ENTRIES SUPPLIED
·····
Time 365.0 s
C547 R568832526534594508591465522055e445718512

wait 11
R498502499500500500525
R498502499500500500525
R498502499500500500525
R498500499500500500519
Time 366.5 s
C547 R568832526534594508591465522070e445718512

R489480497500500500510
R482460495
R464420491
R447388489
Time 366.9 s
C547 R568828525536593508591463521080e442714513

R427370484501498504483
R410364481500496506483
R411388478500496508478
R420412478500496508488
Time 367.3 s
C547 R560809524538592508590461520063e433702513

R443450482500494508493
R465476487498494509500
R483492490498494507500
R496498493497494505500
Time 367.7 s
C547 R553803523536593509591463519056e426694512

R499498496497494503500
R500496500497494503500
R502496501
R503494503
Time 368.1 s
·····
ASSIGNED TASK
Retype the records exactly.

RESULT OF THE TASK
Time 365.0 s
C547 R568832526534594508591465522055e445718512

wait 11
R498502499500500500525
R498502499500500500525
R498502499500500500525
R498500499500500500519
Time 366.5 s
C547 R568832526534594508591465522070e445718512

R489480497500500500510
R482460495
R464420491
R447388489
Time 366.9 s
C547 R568828525536593508591463521080e442714513

R427370484501498504483
R410364481500496506483
R411388478500496508478
R420412478500496508488
Time 367.3 s
C547 R560809524538592508590461520063e433702513

R443450482500494508493
R465476487498494509500
R483492490498494507500
R496498493497494505500
Time 367.7 s
C547 R553803523536593509591463519056e426694512

R499498496497494503500
R500496500497494503500
R502496501
R503494503
Time 368.1 s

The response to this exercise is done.